В сумерках — перекличка. Возвращались рабочие команды. У ворот оркестр играл военные марши. Десятки тысяч заключенных стояли рядами, пока эсесовцы выкликали их номера.

После переклички узники из всех блоков разбрелись в поисках друзей, родственников и соседей, прибывших с последним эшелоном.


Проходили дни. Утром — черный кофе. В полдень суп. После трех дней я жадно съедал любой суп. В шесть часов вечера — перекличка. Затем хлеб с чем-нибудь. В девять часов — спать.

Уже восемь дней мы находились в Аушвице.
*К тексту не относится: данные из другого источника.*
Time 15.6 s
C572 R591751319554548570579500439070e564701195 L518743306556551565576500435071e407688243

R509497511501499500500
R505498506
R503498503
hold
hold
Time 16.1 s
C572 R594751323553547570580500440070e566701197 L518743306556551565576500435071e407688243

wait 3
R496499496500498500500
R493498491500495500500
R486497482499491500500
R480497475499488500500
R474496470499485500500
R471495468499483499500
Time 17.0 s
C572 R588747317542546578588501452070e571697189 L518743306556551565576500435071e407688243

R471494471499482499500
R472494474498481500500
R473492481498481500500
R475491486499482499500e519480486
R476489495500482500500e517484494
Однажды мы ожидали удара колокола, означающего конец переклички. Внезапно я услышал, как кто-то пробирается по рядам, спрашивая: «Кто из вас Визель из Сигета?»
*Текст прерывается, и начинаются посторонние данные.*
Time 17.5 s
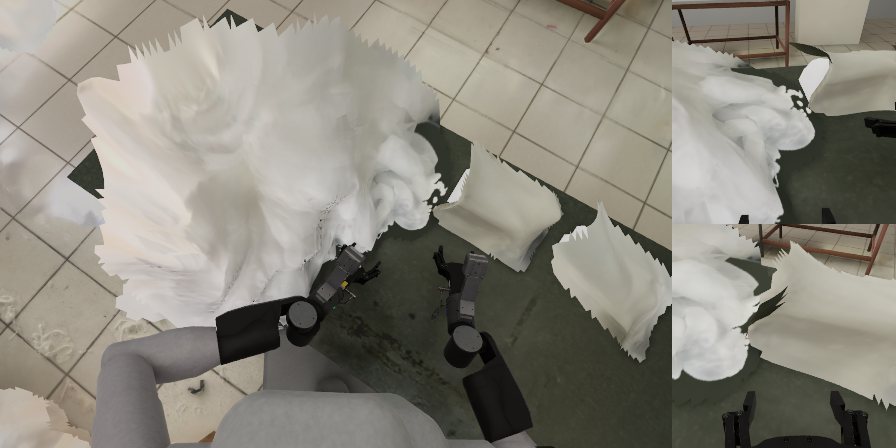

Тот, кто нас разыскивал, оказался маленьким человечком в очках, с высохшим сморщенным лицом. Мой отец откликнулся: «Я Визель из Сигета».
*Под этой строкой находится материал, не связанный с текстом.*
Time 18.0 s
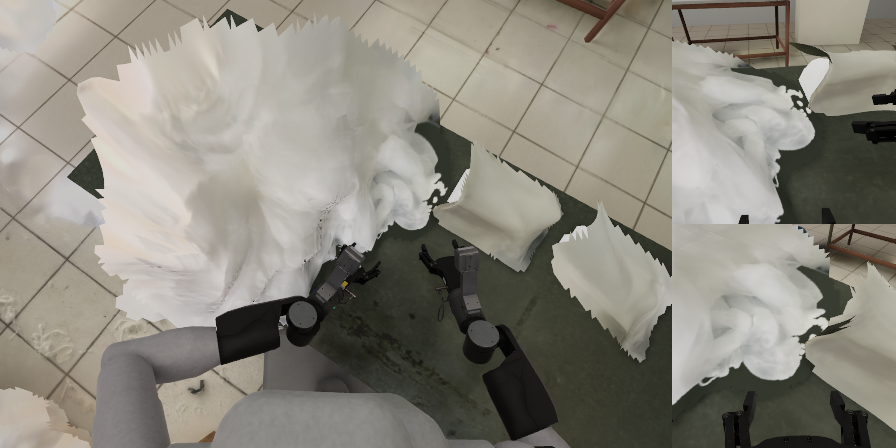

Человечек долго разглядывал его, щурясь. «Вы не узнаете меня — вы не узнаете меня. Я ваш родственник, Штейн. Вы уже забыли меня? Штейн! Штейн из Антверпена. Муж Рейзел. Ваша жена приходилась Рейзел тетушкой. Она часто писала нам… и такие письма!»

Отец не узнал его. Вряд ли он мог знать его, так как отец всегда был по горло занят жизнью еврейской общины и значительно меньше интересовался семейными делами. Он вечно отсутствовал, погруженный в свои мысли. (Однажды в Сигете к нам в гости приехала кузина. Она ела с нами за одним столом и прожила у нас больше двух недель прежде, чем отец обнаружил ее присутствие). Нет, он не мог припомнить Штейна. Я же узнал его сразу. Я был знаком с его женой Рейзел до ее отъезда в Бельгию.

Он рассказал: «Меня депортировали в 1942 году. Я услышал, что прибыл транспорт из вашей области, и пришел разыскать вас. Я подумал, может, вы что-нибудь знаете о Рейзел и моих ребятишках. Они оставались в Антверпене…»

Я ничего не слыхал о них. С 1940 года мама не получала от них ни одного письма. Но я соврал: «Да, у мамы были известия от вашей семьи. У Рейзел все в порядке, с детьми тоже…»

Он заплакал от счастья. Он хотел бы остаться подольше, узнать подробности, насладиться добрыми вестями, но появился эсесовец, и ему пришлось уйти, пообещав, что он снова зайдет завтра.

Колокол подал сигнал разойтись. Мы отправились получать наш ужин — хлеб с маргарином Я зверски проголодался и тут же проглотил свою порцию.

«Тебе бы не следовало съедать все сразу. Еще завтра день»… — заметил отец.